WNYO
- Oswego, New York; United States;
- Broadcast area: Oswego County, New York
- Frequency: 88.9 MHz
- Branding: WNYO 88.9 FM Oswego, NY

Programming
- Language: English
- Format: College radio
- Affiliations: NPR; Public Radio Exchange;

Ownership
- Owner: State University of New York at Oswego; (State University of New York);

History
- First air date: November 1, 1968
- Former call signs: WOCR, WOZZ, WOSR
- Former frequencies: 640AM

Technical information
- Licensing authority: FCC
- Facility ID: 63122
- Class: A
- ERP: 100 watts
- HAAT: 3 meters (9.8 ft)
- Transmitter coordinates: 43°27′07″N 76°32′39″W﻿ / ﻿43.4520°N 76.5441°W

Links
- Public license information: Public file; LMS;
- Webcast: www.internet-radio.com/station/wnyo/
- Website: www.wnyo889.org

= WNYO (FM) =

WNYO is a college radio station broadcasting from the State University of New York at Oswego in the City of Oswego, New York. It is a 24/7 radio station operated and managed by the students of SUNY Oswego. Broadcasting from the SUNY Oswego Marano Campus Center, WNYO broadcasts primarily alternative and hip-hop music throughout the day, as well as a fair amount of talk and sports-oriented programming.

WNYO also runs news segments, conducts interviews with artists, and plays syndicated NPR programs when students do not have shows. It broadcasts Oswego State Lakers sporting events live for the City of Oswego and on the internet.

== History ==

=== 1960s ===
In 1967 a group of Seneca Hall students begin broadcasting music via 1/2 watt transmitter. Dubbed "WSEH", the signal reaches the students in some, but not all of the floors in the dorm. The staff consisted of John Long, John Krauss and Randy Risk. John Long's record player served as the station's only turntable. The students responsible for WSEH organized the Oswego State Broadcasting Service and proposed to the Student Association for a commercial college radio station which would reach the entire campus, with a starting budget of $8500. The Student Association authorized an initial expenditure of $6000, the balance to be made up by the sale of advertising and profits of station-sponsored events.
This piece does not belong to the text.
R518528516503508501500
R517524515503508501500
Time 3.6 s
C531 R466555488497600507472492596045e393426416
OSBS obtained a space dubbed by many as "The Closet" which was located Room 211 of the new Hewitt Union. The Executive Board was hoping to obtain a license from the Federal Communications Commission (FCC) for an FM radio station in 1968, but in the interim transmitted their signal to the dorms via telephone lines and carrier current transmitters which utilize a building's electrical wiring as a broadcast antenna.  The system, as devised, required no FCC license.

The station would be identified by the call letters "WOCR", signifying Oswego College Radio.
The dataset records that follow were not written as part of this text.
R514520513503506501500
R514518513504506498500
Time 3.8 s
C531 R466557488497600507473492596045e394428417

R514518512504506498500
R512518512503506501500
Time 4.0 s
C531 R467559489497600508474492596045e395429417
On November 1, 1968, at 5 p.m., WOCR signed on. The station affiliated with the Intercollegiate Broadcasting System. World and national news and information programming came via ABC's American Contemporary Network. As a 24-hour service, the signal of WHFM in Rochester was simulcast over the station from midnight until 6 a.m.

In 1969 the station moved into more spacious quarters in rooms 201 and 224 of the Hewitt Union. Station members construct a master control and production studios. Night Shift programming replaces WHFM during the overnight hours as live local announcers would go on-air.

=== 1970s ===
In 1971 WOCR becomes available on TelePrompTer cable channel 6 in the city of Oswego, doubling the audience and improving opportunities for advertising sales.

In 1974 a memorandum from college president James Purdue to Student Association President is leaked to WOCR. "Steps will be taken next year to prevent the student campus radio station from soliciting paid advertising. This they have done in the past without permission, and the result has been an over solicitation of people in the community for support of an unauthorized campus activity... I don't think the radio station is a good radio station and this bothers me because it does get out into the community." Additionally, the Student Association zeroes out the requested $10,000 budget request from WOCR, the Treasurer stating that President Purdue would veto the entire S.A. budget if WOCR was allocated funds before he had seen and approved the proposed WOCR programming structure for 1974-75. After Purdue has reviewed the station's plans for 1974-75 operation plans, the S.A. approves a $7500 austerity budget. The station was ordered off cable and the ability to sell advertising to the Oswego community was banned. At the time of the memo, annual advertising revenue was currently approximately $10,000. In 1977 acting College President Virginia Radley and SUNY approve a plan, allowing WOCR to once again sell commercial advertising to the Oswego community.

===1990s===
In 1991, the State University of New York system applied for a construction permit for a new FM station at 88.9 MHz. The station received the call sign WNYO on December 13, 1991; it signs on April 29, 1992, serving as a successor to the carrier current station (which, in addition to WSEH and WOCR, had subsequently gone by WOZZ and WOSR).

=== 21st century ===
In 2011 WNYO moved from Simian Automation System to ENCO's DAD automation system. In 2018, WNYO renovated its studio in the Marano Campus Center. This renovation included a new main studio, two production studios, and keycard, 24-hour access door, making it a world class station in terms of equipment. WNYO began airing WRVO's Take Care on Sunday mornings and has started uploading podcasts to YouTube at this time as well.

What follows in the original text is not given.